Reading Online Novel

The Red(49)






 

 

That's what the message meant. It could have been worse.

In anger, she gathered every single little scrap of fine white paper in the bottle and dropped it into her wastepaper basket. She could not be bought or cajoled into seeing him again.

It was over.

Underneath the bottle was a linen napkin. She lifted the linen and underneath it was another sketch.

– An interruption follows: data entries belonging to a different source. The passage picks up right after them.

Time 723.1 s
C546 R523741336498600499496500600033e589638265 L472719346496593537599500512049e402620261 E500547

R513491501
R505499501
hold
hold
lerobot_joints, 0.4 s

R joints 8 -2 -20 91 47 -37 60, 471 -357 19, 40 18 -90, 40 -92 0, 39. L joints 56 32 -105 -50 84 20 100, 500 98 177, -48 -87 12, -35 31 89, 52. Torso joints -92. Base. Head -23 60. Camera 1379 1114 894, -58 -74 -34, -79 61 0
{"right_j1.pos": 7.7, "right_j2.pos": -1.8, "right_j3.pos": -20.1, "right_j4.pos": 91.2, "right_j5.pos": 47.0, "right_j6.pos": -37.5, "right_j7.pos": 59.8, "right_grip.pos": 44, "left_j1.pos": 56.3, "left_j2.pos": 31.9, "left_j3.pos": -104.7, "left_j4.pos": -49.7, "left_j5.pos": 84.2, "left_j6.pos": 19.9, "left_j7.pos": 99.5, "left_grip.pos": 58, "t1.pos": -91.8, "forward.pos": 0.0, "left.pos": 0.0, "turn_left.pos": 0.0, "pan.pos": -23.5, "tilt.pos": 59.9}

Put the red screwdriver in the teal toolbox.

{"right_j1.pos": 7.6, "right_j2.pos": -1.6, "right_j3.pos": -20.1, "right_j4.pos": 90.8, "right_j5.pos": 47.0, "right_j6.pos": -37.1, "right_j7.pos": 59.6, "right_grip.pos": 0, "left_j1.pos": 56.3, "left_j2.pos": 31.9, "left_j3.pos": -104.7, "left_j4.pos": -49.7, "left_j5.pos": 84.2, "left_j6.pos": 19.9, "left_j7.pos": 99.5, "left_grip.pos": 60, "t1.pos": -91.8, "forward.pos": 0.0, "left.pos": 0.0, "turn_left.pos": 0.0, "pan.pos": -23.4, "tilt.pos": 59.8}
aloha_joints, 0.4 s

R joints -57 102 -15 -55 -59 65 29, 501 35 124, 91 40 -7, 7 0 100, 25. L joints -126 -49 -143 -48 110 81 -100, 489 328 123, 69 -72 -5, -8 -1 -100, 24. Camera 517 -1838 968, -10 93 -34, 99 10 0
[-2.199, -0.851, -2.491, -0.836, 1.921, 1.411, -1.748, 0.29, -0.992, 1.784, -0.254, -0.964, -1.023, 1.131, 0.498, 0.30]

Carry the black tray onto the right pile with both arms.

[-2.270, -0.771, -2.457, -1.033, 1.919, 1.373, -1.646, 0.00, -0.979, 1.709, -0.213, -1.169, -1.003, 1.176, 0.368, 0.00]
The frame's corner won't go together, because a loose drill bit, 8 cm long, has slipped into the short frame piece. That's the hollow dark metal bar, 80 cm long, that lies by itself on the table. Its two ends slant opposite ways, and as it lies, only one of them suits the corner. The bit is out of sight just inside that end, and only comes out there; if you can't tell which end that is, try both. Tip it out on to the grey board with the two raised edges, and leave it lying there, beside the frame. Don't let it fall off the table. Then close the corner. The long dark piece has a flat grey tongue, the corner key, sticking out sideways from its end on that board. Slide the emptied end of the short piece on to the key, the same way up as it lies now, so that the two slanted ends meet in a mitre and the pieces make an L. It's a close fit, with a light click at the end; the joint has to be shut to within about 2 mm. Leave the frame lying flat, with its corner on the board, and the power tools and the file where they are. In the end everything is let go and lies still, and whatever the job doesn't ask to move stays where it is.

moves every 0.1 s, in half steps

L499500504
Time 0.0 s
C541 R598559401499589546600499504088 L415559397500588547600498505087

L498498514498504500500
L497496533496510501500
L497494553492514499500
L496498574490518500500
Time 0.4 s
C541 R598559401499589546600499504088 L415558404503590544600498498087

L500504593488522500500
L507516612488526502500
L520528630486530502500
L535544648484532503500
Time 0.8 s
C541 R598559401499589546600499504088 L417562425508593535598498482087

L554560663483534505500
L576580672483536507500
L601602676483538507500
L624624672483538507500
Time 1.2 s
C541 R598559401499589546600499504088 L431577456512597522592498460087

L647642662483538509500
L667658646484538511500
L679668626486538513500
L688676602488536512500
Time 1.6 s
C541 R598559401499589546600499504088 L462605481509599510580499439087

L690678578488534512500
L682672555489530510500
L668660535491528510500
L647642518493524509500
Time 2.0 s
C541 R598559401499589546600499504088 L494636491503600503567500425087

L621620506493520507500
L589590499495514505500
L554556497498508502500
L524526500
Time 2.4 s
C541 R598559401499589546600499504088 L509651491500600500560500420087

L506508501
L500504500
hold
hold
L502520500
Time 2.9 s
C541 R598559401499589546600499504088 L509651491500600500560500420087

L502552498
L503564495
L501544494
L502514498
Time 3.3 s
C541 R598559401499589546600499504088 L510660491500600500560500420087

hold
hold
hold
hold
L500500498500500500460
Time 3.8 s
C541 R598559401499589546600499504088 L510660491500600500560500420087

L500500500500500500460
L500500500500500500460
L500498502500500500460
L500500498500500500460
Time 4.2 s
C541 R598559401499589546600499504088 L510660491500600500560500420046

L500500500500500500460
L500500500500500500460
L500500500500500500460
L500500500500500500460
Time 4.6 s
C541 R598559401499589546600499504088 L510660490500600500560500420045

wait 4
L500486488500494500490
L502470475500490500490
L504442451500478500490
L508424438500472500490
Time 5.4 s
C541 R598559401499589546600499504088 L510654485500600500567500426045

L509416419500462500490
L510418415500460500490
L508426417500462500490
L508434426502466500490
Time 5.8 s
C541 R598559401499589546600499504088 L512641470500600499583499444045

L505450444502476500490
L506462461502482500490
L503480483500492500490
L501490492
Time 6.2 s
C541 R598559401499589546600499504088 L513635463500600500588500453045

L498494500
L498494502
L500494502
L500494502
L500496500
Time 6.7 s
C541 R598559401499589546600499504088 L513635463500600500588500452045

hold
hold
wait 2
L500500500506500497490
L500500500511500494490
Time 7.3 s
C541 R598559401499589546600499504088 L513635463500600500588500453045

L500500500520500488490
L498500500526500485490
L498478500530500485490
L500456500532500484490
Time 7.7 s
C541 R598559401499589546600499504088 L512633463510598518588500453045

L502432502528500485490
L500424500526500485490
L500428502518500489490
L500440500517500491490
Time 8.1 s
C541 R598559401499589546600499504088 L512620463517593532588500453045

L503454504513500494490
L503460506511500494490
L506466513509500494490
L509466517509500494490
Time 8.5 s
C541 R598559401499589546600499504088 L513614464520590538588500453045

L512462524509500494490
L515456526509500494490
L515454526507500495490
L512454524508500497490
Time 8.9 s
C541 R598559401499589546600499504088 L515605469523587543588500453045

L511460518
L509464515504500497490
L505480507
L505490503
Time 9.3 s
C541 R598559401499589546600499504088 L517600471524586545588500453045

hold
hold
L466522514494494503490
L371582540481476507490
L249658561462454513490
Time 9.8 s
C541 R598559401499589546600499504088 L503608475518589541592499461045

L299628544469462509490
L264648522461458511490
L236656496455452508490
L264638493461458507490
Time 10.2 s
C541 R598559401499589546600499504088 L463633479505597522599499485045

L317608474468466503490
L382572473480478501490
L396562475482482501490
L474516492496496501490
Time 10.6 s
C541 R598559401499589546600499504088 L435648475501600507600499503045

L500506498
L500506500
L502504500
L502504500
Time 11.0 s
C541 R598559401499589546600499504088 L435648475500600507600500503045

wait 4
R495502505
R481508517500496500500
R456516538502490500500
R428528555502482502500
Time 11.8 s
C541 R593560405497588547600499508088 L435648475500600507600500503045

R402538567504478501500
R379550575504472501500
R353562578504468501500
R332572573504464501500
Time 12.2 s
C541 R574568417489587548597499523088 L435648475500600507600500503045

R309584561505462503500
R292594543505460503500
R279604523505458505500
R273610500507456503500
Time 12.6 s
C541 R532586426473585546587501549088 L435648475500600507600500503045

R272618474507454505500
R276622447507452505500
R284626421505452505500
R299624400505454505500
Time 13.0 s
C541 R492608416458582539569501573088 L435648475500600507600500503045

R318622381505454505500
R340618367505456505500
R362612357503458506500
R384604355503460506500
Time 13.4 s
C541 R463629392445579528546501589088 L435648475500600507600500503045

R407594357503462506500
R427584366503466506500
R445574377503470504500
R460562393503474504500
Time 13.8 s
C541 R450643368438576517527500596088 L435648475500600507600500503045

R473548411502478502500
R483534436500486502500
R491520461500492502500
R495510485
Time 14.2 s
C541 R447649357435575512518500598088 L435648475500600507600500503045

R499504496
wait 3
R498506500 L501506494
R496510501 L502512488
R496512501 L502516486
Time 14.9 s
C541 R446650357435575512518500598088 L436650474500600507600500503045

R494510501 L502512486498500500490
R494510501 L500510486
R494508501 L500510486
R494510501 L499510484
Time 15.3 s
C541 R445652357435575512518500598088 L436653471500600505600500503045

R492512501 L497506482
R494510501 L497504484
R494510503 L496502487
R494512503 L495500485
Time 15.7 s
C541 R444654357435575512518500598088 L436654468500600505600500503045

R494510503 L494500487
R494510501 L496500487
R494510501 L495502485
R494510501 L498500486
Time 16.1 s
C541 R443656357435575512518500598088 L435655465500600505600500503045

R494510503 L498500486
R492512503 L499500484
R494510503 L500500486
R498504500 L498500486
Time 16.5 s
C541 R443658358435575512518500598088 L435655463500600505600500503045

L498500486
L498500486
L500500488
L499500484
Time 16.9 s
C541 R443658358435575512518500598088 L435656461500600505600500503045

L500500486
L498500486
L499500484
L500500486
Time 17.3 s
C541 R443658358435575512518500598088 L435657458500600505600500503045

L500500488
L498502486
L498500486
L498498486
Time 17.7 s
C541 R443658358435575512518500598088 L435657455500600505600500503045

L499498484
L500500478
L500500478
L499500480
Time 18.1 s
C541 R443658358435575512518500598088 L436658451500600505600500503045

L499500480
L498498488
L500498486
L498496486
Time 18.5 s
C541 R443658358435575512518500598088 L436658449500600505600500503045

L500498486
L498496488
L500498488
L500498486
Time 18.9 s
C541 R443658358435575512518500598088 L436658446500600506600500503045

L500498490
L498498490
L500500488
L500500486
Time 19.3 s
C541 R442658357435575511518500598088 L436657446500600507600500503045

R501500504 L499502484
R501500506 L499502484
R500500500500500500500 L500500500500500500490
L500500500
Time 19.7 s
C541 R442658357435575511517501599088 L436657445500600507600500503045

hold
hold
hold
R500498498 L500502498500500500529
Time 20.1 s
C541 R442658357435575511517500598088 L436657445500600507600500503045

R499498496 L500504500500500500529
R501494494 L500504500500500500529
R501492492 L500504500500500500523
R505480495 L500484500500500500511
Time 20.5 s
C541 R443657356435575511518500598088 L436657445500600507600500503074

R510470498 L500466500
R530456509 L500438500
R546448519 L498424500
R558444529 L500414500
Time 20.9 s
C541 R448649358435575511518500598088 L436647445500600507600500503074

A close-up of a ballerina's hand, she knew on sight it was a Degas. A beautiful sketch beautifully done. Sebastian would be overjoyed to see it-and her. Oh, he'd be overjoyed to see her again. He'd phoned her twice since they'd gone to the exhibit, and she'd put him off with vague excuses about not feeling well. He'd been sympathetic, if disappointed. She wondered why she told him no. She'd been furious at Malcolm because she'd been certain he'd drugged her. Then she'd learned he likely hadn't, and she was desperate to find another reason to stay angry at him. He hadn't raped her. She'd been a willing participant and had agreed to let him do whatever he wanted to her as long as she wasn't physically harmed. And he hadn't harmed her physically, not unless she counted have an aching back and swollen vulva the morning after. She told herself he'd made her distrust her own senses, made her question reality, made her think impossible things could and did happen, and that was unforgivable. Because impossible things didn't happen and if they did they wouldn't be impossible. If she hadn't been drugged, then the maze had been real-and so had the clearing in the woods, the coven of priestesses and the horror of the Minotaur who'd copulated with her. She had no proof he'd drugged her. No proof the maze wasn't real. What was she to believe? That it had happened as she remembered it? No, she refused to believe it. She'd be on the road to madness next.

Once she reconciled herself to never knowing the truth, Mona did her best to put that mad night and all the memories of it behind her. During the day she could occupy herself with work and her constant fears over the gallery's imminent closing. But at night she dreamed of Malcolm and the beast he'd become and the enormous cock inside her. She would wake up orgasming, wishing to feel the rock under her back once more. Sometimes she even wept. The need to see Malcolm again and spread her legs for him and be taken by him was so strong it left her breathless, reeling, half-sick and miserable. Every night she'd sneak Tou-Tou into her apartment for the sole reason that she could not stand to be alone at night anymore. She passed New Year's in her bed reading a book and cuddling with Tou-Tou on her chest. The thought of going out and smiling for friends and flirting with strangers made her dizzy. She wanted nothing to do with the world outside her gallery anymore. 

Mona couldn't go on like this forever. She refused to. Every day she came into the gallery fearful of finding a message from Malcolm, more fearful she wouldn't. A month passed without him returning to put the red velvet choker into a book of art. Then six weeks. Her resolved started to crumble. She felt it breaking down, heard it cracking. But she stayed adamant-she would not give in and forgive Malcolm.

The Degas sketch of the ballerina's hand waited in a folder in her desk. It felt like a test, somehow. Like Malcolm knew about Sebastian, knew he tempted her.

On a quiet Friday she closed the gallery early and called Sebastian.

"I have something for you," she said.

"The words every man longs to hear from a beautiful woman."

"Can you come see it?" she asked, smiling at his voice, so warm and solid and kind.

"Tell me when."

"Right now," she said. "I'll be at my gallery all evening working in the back room. I'll leave the side door unlocked for you."

"I'm on my way," he said. "Then I'm buying you dinner. I won't take no for an answer. Unless you mean it."

She laughed softly. "I won't say no," she said. She wouldn't say no to anything.

As soon as she hung up the phone a wave of nervousness washed over her. It was late January and she hadn't let herself be intimate with any man except Malcolm since June. Malcolm had consumed her life for far too long. She'd stopped going out, stopped dating, stopping seeing her female friends out of fear they'd judge her for Malcolm. She didn't want to bear their judgment, especially knowing they would have done the same if they only saw him, spent one night with him.

She had to get over Malcolm any way she could. Any way at all.

When Sebastian knocked softly on the door to the back room, she opened it.

She was naked.

He stared at her a long tense moment, only stared. He was handsome as ever. Brown eyes, not black. Brown hair, not black. Tan skin, not pale. He wore a normal suit, not a three-piece-tailored gray trousers, black and gray tie, white shirt and jacket-and he wore it well.